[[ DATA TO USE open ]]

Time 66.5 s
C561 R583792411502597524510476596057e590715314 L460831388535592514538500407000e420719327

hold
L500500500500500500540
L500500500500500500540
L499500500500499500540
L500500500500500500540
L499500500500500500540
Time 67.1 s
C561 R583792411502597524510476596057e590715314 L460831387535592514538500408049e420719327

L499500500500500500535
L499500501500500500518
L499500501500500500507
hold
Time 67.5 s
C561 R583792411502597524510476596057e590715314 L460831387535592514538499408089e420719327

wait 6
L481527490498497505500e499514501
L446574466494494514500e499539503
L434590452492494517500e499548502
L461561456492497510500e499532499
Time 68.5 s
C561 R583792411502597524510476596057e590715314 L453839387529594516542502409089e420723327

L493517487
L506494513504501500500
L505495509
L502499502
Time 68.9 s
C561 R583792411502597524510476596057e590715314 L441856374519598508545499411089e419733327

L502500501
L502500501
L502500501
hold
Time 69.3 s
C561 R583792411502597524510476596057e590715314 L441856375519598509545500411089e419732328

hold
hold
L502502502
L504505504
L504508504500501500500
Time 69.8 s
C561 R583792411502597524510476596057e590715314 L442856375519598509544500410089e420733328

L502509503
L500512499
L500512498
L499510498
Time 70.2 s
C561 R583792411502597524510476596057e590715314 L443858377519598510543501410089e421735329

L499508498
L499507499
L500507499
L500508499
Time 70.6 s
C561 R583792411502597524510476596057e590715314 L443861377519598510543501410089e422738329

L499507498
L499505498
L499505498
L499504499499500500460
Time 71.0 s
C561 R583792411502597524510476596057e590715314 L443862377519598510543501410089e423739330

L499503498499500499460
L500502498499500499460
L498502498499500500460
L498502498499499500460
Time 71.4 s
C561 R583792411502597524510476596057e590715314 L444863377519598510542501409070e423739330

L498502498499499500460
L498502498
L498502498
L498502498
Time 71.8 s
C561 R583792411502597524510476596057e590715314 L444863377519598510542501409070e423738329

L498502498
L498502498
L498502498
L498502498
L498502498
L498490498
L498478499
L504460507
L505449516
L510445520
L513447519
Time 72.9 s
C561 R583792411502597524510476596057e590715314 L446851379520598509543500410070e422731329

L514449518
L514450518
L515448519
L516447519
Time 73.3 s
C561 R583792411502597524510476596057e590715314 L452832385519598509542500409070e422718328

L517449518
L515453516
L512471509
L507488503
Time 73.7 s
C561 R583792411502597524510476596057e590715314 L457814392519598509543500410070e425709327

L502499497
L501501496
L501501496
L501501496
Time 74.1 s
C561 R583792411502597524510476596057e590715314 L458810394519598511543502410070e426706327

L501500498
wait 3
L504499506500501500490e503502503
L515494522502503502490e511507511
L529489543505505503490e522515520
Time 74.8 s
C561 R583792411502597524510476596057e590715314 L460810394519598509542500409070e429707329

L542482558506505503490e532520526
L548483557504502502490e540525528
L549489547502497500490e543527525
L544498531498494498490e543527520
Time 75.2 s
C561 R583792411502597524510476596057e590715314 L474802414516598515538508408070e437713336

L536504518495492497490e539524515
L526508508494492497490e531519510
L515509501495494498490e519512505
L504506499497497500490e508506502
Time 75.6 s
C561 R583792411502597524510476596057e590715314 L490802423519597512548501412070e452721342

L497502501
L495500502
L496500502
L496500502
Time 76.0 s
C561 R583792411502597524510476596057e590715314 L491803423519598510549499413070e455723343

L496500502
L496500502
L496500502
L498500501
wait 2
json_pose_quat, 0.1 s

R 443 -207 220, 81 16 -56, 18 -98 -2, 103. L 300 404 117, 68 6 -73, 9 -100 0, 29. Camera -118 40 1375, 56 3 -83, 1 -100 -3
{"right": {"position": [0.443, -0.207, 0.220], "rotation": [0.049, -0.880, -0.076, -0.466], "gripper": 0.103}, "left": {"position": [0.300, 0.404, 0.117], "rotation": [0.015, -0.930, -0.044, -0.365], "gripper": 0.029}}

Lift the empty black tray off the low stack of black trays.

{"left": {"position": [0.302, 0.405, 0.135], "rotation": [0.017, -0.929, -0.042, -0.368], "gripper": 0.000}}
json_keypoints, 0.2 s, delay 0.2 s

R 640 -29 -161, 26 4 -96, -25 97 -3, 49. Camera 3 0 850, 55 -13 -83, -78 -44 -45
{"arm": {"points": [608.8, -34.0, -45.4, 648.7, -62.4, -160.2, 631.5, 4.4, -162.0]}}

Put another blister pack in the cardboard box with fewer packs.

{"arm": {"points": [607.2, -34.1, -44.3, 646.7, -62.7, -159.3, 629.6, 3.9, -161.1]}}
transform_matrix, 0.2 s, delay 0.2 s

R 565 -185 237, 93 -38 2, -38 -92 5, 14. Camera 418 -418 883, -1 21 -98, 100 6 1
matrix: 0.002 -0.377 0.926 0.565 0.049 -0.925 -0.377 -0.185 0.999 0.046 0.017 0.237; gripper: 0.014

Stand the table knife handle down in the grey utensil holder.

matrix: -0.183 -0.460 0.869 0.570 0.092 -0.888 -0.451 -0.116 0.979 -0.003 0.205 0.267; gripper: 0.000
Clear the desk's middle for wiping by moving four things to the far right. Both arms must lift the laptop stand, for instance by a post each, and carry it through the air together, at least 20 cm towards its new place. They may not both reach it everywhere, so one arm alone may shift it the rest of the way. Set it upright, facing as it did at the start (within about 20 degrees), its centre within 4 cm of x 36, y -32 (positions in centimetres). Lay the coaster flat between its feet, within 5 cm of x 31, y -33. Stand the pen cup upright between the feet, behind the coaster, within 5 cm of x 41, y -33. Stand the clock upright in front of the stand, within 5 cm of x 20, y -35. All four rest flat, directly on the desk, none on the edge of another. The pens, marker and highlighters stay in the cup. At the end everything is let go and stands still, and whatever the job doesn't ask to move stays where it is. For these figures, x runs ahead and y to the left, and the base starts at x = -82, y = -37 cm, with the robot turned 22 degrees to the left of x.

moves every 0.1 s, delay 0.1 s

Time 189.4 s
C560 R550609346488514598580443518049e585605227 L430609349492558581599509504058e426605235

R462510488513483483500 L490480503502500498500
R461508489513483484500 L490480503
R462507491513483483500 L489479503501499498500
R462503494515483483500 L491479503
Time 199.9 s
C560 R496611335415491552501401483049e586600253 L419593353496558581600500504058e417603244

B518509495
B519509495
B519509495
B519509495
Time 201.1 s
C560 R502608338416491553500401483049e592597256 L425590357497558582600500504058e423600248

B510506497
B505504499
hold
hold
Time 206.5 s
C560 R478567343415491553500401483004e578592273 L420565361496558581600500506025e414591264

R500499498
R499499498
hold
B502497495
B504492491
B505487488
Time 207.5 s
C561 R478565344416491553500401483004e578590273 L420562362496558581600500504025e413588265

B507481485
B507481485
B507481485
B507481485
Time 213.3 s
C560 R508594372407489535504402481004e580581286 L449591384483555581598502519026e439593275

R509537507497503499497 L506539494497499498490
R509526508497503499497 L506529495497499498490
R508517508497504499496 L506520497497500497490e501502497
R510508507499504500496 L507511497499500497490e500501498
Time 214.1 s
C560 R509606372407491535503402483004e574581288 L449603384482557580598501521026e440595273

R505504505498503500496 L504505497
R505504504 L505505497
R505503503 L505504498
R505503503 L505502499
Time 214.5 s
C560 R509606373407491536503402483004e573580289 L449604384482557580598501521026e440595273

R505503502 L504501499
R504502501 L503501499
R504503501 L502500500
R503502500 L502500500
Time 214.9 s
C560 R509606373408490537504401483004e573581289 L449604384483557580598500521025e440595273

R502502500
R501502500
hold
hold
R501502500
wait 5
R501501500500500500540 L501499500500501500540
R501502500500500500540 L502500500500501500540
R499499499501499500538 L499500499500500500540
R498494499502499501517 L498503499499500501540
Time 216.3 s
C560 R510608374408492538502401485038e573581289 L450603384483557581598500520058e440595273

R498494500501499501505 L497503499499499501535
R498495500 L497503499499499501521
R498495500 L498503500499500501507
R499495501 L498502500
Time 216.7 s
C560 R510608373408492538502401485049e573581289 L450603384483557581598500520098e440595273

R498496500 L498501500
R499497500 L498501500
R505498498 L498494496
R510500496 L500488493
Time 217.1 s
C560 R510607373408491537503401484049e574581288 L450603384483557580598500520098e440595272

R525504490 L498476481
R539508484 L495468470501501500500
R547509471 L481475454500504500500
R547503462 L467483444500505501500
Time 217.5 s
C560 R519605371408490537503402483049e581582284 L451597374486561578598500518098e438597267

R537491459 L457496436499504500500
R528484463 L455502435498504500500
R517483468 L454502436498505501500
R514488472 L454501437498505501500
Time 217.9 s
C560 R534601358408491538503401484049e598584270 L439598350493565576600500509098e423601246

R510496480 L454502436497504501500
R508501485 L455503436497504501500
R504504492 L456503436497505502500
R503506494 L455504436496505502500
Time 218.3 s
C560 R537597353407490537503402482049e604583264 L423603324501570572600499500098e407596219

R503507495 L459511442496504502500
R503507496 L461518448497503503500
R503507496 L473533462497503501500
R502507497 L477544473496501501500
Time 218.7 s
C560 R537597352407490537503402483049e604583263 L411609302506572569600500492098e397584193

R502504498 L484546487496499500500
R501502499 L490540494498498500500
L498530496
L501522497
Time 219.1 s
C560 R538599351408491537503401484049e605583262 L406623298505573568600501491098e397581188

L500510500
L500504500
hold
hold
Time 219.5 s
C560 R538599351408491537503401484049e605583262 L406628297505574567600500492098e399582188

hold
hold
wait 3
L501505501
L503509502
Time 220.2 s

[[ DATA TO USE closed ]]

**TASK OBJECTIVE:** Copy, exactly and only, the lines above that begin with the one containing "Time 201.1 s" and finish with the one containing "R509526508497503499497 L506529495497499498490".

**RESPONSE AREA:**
Time 201.1 s
C560 R502608338416491553500401483049e592597256 L425590357497558582600500504058e423600248

B510506497
B505504499
hold
hold
Time 206.5 s
C560 R478567343415491553500401483004e578592273 L420565361496558581600500506025e414591264

R500499498
R499499498
hold
B502497495
B504492491
B505487488
Time 207.5 s
C561 R478565344416491553500401483004e578590273 L420562362496558581600500504025e413588265

B507481485
B507481485
B507481485
B507481485
Time 213.3 s
C560 R508594372407489535504402481004e580581286 L449591384483555581598502519026e439593275

R509537507497503499497 L506539494497499498490
R509526508497503499497 L506529495497499498490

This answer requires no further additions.